Un riesgo amenaza toda puesta en escena, sobre todo a la primera de ellas. Un riesgo que nunca ha sido superado, y que nunca lo será: el riesgo de la muerte, a manos de la turba que no logra hacer un corte entre la realidad y la ficción, o más precisamente entre aquella realidad que desconoce el sentido extramoral y esta realidad cuya experimentación es la puesta en escena de la libertad.
Thespis fue el primero en tomar ese riesgo, al hacer de su vida una puesta en escena. Al interpretar su primer personaje, se vio obligado a interpretar el resto de su vida como una actuación sin guión. Cuando fue exiliado de la ciudad por Solón, a causa de su facilidad para perturbar la facultad de discernir del pueblo, tuvo ante sí la pregunta que definiría la forma de las artes dramáticas: «¿Ser, o no ser?». He ahí la cuestión.
Condenado a vagar en su carruaje por tierras sin nombre, Thespis dio forma a la puesta en escena: ya no estaba en eterno exilio, sino interpretando la primera gira de un teatro itinerante.
Ser y no ser son las operaciones que dan forma a la puesta en escena: el que interpreta es, a la vez que no es. Quien se planta en un escenario es lo que interpreta, al mismo tiempo que no lo es; es su propia biografía, en un mundo inmenso que no acepta ficciones, a la vez que no debe responder a ningún elemento que se encuentre por fuera de su interpretación.

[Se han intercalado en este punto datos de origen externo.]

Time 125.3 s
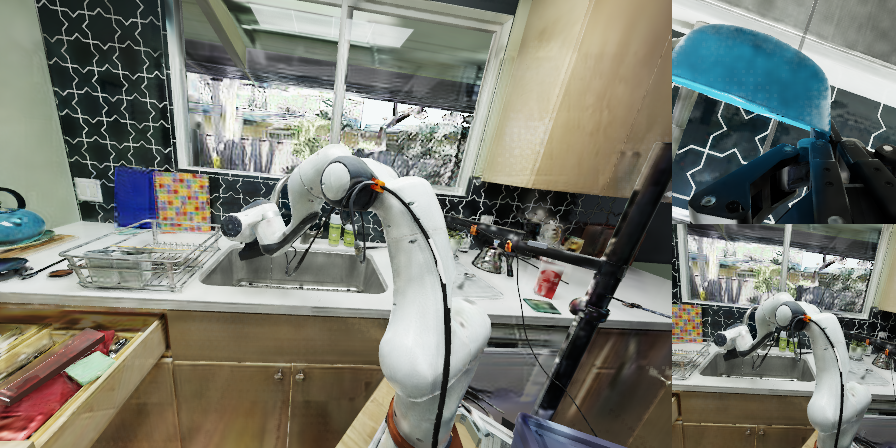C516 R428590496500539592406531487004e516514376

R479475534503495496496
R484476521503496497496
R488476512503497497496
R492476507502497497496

¿Ser, o no ser? Ese es el riesgo, el riesgo que los mañanas se deslicen de día en día hasta el último suspiro; el riesgo que nuestros ayeres no sean más que un montón de payasos que han facilitado el paso a la polvorienta muerte. El riesgo que la vida no sea sino una simple sombra que pasa, un cuento relatado por un idiota, lleno de ruido y furia. El riesgo que la vida carezca de sentido.